Therefore, each single color image (black image, yellow image,
magenta image, and cyan image) can be formed based on each color
image information.
[0462] The thus formed black color image, yellow color image,
magenta color image, and cyan color image on the photoreceptor 10K
for black, a photoreceptor 10Y for yellow, a photoreceptor 10M for
magenta and a photoreceptor 10C for cyan, respectively, is
primarily transferred to the intermediate transfer body 50 rotated
by the support rollers 14, 15 and 16 sequentially.
[0463] Then, the black color image, yellow color image, magenta
color image, and cyan color image are overlapped on the
intermediate transfer body 50 to form a synthesized color image
(complex transfer image).
[0464] In the paper feeder table 200, one of the paper feeder
rollers 142 is selectively rotated to feed a recording medium
(sheet) from a paper bank 143 having multiple stacks by separating
the recording medium one by one to a paper feeding path 146 by a
separation roller 145. Then, the recording medium is guided by
transfer rollers 147 to a paper path 148 in the main body 150 of
the image forming apparatus, and stopped at a registration roller
49.
[0465] Alternatively, the recording medium (sheet) on a manual tray
51 is separated by a separation roller 52 one by one to feed it to
a manual sheet feeding path 53 and then the recording medium is
stopped at the registration roller 49.
[0466] The registration roller 49 is typically grounded but a bias
can be applied to remove paper dust on the recording medium.
[0467] The registration roller 49 is rotated in synchronization
with the synthesized color image (complex transfer image) on the
intermediate transfer body 50 to feed the recording medium (sheet)
between the intermediate transfer body 50 and the secondary
transfer device 22. The synthesized color image (complex transfer
image) is secondarily transferred to the recording medium (sheet)

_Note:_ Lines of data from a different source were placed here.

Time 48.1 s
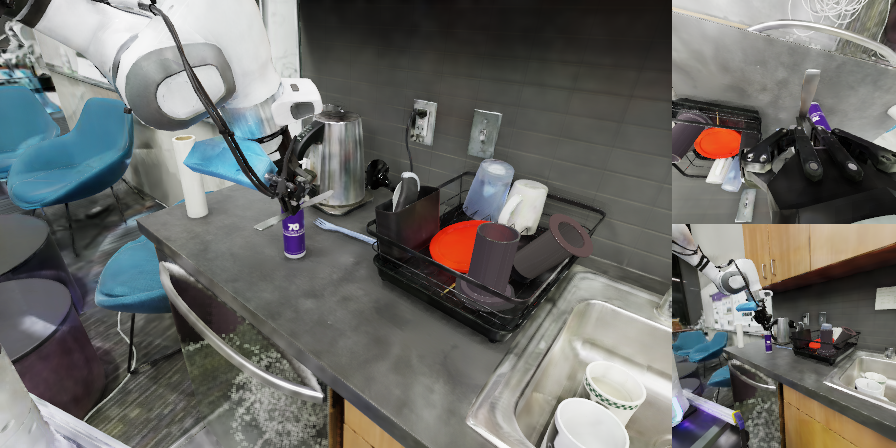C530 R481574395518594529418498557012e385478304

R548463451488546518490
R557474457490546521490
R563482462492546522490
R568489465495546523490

to obtain a color image thereon.
[0468] The residual toner remaining on the intermediate transfer
body 50 after image transfer is removed by a cleaning device 17 for
the intermediate transfer body.
[0469] The recording medium to which the color image is transferred
is sent to the fixing device 25 by the secondary transfer device 22
and the synthesized color image is fixed on the recording medium by
heat and pressure at the fixing device 25 using a fixing belt 26
and a pressure roller 27.
[0470] Thereafter, the recording medium is discharged outside by a
discharging roller 56 by a switching claw 55 and stacked on a
discharging tray 57. Alternatively, the recording medium is guided
again to the transfer position by the switching claw 55 and the
sheet reverse device 28 and then an image is formed on the reverse
side. Thereafter, the recording medium is discharged by the
discharging roller 56 and stacked on the discharging tray 57.

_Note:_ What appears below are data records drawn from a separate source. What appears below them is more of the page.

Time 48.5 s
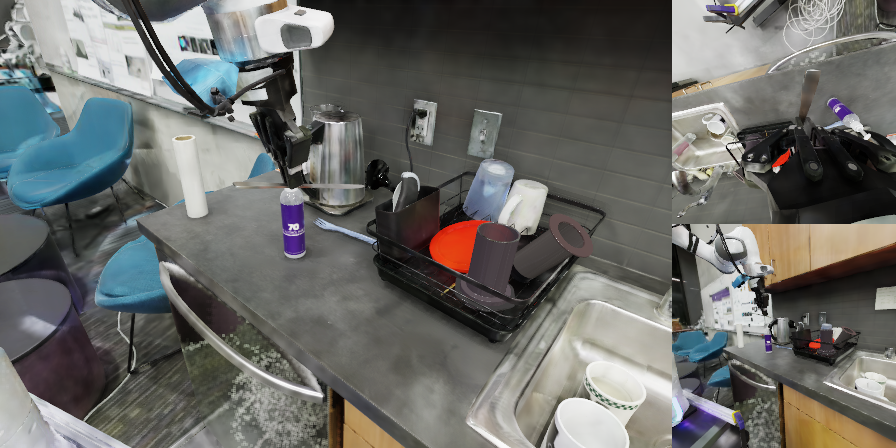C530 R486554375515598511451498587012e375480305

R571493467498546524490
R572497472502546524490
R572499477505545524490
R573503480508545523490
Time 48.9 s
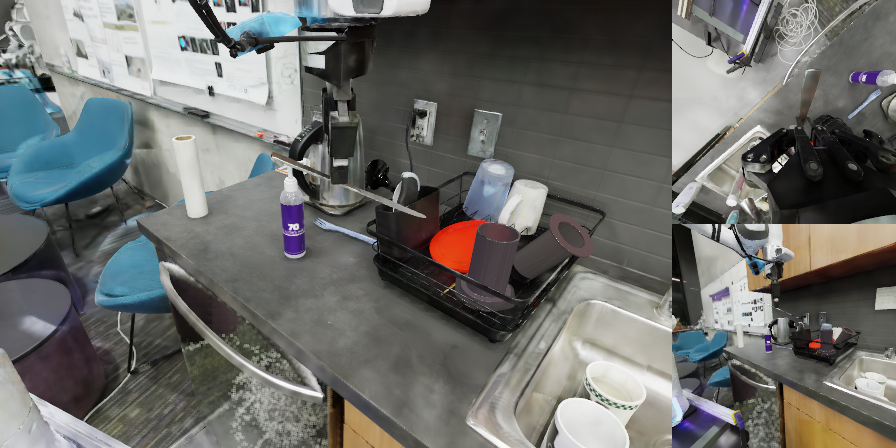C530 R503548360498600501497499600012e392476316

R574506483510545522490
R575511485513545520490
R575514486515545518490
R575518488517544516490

[0471] FIG. 11 is an enlarged diagram illustrating the
photoreceptors 10 of the image forming apparatus employing a tandem
system illustrated in FIG. 10 and their surroundings. The reference
numerals 60, 61, 62, 63, 64, 65, 66, 67, 68, 69, 70, 71, 72, 73,
75, 76, 77, 78, 79 and represent the charging roller, a development
unit, a transfer roller, a cleaning unit, a discharging unit, a
development sleeve, a stirring unit, a development unit, a stirring
screw, a separation board, a development case, a toner density
sensor, a development roller, a doctor blade, a cleaning blade, a
cleaning brush, a charging roller, a scrapes, a collection screw,
and a toner recycling device, respectively.

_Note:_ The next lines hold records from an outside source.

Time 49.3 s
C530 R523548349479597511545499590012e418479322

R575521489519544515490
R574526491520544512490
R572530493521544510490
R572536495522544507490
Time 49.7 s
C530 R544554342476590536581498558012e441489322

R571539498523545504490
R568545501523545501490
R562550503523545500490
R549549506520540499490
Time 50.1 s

[0472] In the tandem system, each color latent image is formed and
developed in parallel so that the image formation speed is faster
than the revolver system.
[0473] Furthermore, the printer (image forming apparatus) as
illustrated in FIG. 10 employs an intermediate transfer system so
that when the latent image bearing member of the present invention
is installed, full color quality images are stably produced at an
extremely high speed without color shift for an extended period of
time.
Process Cartridge
[0474] The process cartridge of the present invention includes the
latent image bearing member of the present invention with at least
one device selected from the group consisting of a latent image
development device, an irradiation device, a development device, a
transfer device, and a cleaning device with other optional
devices.
[0475] The development device includes at least a development agent
container that accommodates the toner or the development agent
described above, the latent image bearing member that bear and
transfers the toner and the development agent accommodated in the
development agent container with optional devices such as a layer
thickness regulator that regulates the toner layer thickness borne
on the latent image bearing member.
[0476] The process cartridge illustrated in FIG. 12 includes a
latent image bearing member (photoreceptor) 101, a charger 102, an
irradiation device 103, a development device 104, and a cleaning
device 107 with other optional devices.
[0477] The reference numerals 105 and 108 represent a recording
medium, and a transfer roller 108, respectively.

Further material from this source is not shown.